Branding might be the most powerful part of creating visibility for your business, and it often represents the most significant and lasting investment (of everything from money to time to people) a company can make. So make it memorable and have fun!

expand your brand


Bubba is the Quality Logo Products mascot. He may have started out as "just a stress ball," but he's come a long way since the company's launch in 2003. Bubba has been immortalized in numerous vector artwork designs for internal and external promotions, and you can see him change outfits on the Quality Logo Products homepage whenever a holiday rolls around. Oh, and he thinks pants are for the birds. You can connect with Bubba on


  1. Anthony

    These are some great tips for anyone trying to promote themselves! There are a lot of times where some people like to jam a bunch of information on something so small and totally can take away the message of how you want others to see your business.

    The best way is to keep is simple and to have some sort of contact so that you can be reached by anyone who is interested. We love helping new businesses! It’s kind of our thing. Also a plus to have something creative (and we all know that can be difficult at some times) but just showing off a promotional item can be that extra mile for creative-ism.[My new made up word] 😉 Now get out there and slap a logo on a pen with a phone number and let everyone know that you are the real deal!!

  2. Greg

    Great tips! Keeping it simple goes a long way! I also think using the proper language is a big one! Making sure you are using correct grammar is a huge deal! If your not going to use the correct grammar, its just like saying I don’t care enough to spell or punctuate correctly!!

  3. Ashley

    This is an excellent walkthrough of the important pieces in branding a company. The steps depicted almost serve as a flow chart for everything your company needs to understand. Of all these commandments, some of them are pretty obvious, but others are overlooked way too often.

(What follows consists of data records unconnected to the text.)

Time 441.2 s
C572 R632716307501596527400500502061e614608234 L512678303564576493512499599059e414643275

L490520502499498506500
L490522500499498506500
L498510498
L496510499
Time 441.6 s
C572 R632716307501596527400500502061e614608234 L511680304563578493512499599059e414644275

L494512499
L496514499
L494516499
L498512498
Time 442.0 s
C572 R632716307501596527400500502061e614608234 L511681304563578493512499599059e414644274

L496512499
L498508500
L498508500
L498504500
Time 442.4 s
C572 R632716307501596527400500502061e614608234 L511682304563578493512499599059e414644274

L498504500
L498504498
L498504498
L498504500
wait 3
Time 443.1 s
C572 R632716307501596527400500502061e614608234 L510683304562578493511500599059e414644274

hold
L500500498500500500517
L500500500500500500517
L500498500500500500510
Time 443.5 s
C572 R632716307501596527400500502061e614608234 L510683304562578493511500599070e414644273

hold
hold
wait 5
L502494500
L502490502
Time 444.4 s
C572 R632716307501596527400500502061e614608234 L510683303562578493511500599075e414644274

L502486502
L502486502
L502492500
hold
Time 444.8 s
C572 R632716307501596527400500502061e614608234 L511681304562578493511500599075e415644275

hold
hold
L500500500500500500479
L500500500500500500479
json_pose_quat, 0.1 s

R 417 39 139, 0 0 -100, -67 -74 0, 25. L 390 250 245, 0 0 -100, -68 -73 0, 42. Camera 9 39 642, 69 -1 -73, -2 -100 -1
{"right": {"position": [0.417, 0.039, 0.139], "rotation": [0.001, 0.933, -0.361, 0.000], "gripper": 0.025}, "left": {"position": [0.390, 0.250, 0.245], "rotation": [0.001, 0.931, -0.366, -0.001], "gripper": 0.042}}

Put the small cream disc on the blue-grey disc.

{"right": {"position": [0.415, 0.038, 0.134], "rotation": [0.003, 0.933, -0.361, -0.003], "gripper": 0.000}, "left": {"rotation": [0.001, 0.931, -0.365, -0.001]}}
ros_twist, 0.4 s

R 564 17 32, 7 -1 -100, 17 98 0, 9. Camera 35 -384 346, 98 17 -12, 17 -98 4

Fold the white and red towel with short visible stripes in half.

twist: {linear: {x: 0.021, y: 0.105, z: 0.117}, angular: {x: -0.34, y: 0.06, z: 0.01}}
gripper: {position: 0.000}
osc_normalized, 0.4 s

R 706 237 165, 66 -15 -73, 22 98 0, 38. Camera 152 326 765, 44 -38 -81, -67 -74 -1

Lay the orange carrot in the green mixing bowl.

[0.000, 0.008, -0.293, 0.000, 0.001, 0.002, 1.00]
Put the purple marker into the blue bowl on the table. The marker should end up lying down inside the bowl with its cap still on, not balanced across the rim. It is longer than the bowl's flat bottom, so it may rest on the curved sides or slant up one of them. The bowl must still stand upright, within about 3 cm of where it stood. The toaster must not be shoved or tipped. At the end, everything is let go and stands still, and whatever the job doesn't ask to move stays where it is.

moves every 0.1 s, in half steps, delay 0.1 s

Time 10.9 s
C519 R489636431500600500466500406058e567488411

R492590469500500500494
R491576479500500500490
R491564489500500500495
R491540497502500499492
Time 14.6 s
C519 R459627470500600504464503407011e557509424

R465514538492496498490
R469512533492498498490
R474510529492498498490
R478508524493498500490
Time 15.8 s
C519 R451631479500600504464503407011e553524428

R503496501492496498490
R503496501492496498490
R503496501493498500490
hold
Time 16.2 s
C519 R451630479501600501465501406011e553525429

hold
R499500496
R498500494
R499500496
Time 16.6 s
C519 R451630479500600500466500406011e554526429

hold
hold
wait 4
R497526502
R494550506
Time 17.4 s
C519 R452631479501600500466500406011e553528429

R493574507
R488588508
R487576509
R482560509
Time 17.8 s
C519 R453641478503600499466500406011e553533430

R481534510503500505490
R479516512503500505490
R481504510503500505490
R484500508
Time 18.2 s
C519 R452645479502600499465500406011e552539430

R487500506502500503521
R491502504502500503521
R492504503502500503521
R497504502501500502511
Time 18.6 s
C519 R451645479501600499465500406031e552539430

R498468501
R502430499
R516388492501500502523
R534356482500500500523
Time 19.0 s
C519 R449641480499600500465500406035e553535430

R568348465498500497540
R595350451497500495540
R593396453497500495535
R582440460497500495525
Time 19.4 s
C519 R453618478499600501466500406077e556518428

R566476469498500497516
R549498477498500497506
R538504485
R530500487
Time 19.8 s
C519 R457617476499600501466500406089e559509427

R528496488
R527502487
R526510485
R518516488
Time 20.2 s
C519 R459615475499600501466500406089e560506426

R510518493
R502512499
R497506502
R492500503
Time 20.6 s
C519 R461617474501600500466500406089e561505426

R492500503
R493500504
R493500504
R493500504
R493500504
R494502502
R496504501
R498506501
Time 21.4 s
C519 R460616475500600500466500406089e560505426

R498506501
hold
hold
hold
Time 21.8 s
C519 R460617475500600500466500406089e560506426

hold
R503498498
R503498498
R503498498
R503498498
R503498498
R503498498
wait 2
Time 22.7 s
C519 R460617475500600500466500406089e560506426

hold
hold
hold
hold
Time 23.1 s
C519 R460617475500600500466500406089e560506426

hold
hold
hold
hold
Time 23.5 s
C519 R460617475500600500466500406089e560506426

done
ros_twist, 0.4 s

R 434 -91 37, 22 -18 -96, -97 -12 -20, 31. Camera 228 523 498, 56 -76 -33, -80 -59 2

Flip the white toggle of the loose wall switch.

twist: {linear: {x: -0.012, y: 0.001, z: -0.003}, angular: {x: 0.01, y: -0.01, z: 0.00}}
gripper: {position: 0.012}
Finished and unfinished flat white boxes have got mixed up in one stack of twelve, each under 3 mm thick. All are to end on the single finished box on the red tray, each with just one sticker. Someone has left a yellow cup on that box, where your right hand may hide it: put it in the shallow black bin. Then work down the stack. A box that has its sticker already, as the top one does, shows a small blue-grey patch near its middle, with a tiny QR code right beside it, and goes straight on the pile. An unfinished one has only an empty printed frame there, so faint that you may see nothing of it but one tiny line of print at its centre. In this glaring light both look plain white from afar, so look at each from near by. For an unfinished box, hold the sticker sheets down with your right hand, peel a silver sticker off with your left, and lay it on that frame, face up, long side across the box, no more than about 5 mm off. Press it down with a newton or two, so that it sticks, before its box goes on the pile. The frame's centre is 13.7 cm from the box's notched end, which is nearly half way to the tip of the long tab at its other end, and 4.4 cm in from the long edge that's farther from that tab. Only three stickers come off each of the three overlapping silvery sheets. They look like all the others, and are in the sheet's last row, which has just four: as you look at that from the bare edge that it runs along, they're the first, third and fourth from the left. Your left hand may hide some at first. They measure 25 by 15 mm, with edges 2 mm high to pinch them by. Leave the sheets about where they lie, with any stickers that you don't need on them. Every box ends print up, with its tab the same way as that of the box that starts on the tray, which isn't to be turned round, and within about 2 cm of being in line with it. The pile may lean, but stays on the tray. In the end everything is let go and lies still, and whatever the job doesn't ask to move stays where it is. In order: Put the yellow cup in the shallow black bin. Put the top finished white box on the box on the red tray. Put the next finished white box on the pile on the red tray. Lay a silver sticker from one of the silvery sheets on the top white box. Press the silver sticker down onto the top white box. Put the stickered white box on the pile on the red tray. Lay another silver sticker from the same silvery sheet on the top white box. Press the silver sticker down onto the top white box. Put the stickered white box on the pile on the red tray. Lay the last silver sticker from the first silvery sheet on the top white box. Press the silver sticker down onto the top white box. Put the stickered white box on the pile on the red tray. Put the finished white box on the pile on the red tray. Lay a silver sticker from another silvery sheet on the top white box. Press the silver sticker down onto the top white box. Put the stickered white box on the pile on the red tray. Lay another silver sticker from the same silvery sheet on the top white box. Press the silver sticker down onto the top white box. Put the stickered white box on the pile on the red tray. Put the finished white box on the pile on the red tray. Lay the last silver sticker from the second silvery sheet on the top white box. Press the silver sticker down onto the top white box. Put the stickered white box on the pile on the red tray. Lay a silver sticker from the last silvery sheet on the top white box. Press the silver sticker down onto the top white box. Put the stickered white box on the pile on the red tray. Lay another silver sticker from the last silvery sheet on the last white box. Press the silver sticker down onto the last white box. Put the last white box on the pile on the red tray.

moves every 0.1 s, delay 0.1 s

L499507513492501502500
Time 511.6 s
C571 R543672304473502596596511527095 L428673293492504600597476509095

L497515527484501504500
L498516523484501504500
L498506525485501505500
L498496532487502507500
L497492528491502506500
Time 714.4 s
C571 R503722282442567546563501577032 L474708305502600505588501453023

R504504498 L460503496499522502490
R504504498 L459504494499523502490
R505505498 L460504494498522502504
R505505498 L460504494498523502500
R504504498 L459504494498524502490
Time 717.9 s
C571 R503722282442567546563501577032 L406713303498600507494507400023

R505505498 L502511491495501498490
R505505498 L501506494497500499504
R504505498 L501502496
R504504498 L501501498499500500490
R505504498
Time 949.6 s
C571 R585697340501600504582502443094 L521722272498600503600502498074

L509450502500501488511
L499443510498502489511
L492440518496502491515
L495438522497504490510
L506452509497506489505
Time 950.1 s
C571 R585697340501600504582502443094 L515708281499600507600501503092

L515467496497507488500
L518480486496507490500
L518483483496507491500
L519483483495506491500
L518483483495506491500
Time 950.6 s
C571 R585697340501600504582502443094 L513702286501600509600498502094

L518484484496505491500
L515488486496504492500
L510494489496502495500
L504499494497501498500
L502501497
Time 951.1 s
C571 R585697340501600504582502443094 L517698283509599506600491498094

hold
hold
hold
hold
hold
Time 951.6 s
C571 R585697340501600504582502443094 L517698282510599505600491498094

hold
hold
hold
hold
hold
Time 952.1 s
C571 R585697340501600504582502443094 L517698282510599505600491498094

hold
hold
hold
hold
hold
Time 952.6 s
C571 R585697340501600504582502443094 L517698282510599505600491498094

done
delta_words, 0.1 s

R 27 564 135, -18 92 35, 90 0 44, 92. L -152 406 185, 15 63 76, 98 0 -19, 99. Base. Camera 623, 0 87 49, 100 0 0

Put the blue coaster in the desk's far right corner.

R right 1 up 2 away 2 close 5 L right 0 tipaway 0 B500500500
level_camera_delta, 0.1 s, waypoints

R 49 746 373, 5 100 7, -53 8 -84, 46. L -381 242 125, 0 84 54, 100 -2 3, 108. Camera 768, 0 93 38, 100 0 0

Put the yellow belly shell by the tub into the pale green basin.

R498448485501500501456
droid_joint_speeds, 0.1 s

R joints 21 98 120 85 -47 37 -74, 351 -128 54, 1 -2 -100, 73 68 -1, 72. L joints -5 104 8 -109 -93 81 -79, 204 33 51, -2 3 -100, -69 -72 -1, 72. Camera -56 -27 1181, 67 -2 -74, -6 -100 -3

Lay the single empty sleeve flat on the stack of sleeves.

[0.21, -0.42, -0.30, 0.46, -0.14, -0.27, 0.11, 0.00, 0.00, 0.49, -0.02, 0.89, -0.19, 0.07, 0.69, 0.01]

    I think the avoiding prefixes commandment is such a simple, yet necessary rule everyone should follow. I keep thinking of the scene in The Social Network when Sean Parker suggests Mark Zuckerberg to drop the “The” in “The Facebook” It seems like such a useless piece of business to worry about with a high-tech company, but “Facebook” sounds trendier, more concise, and therefore easier to market. I think the lower case letter works for eBay and Apple because it was unique at the time, another important commandment listed!

    However, sometimes the most obvious of the commandments are the ones you want to focus on and make sure you don’t overlook, too. This way, you leave no stone unturned. Kinda like how getting promotional goods for your company is such an obvious necessity to get your company’s name and information in the hands of so many people. Yet, there are still companies out there that miss out on the beautiful branding opportunities of promotional products. Crazy, right?…Great list, Bubba!

  4. Jon

    I love the graphic on this – it follows my favorite rule on the list – Keep it simple.Nothing is worse than having a great message that is too small for the customer to see or one where necessary info gets lost in the shuffle.

    if there were a 11th commandment, I would suggest – make it fun … the 10 tips above if done correctly will probably already make it exciting if it needs to be – but people will remember something novel too. A small play on words, or giving away something a little silly goes a long way to having a lasting impression on a customer (think about the best commercials you have seen – they are usually the ones you laughed really hard at right? and you usually remember who made them … same thing here)

  5. Angie

    These are great tips. Now if we can get more people to follow them. I would also like to suggest that when creating a full color company logo, be sure to also create a one-color version. The full color version might look great on business cards, but it’s not going to work for most promotional items.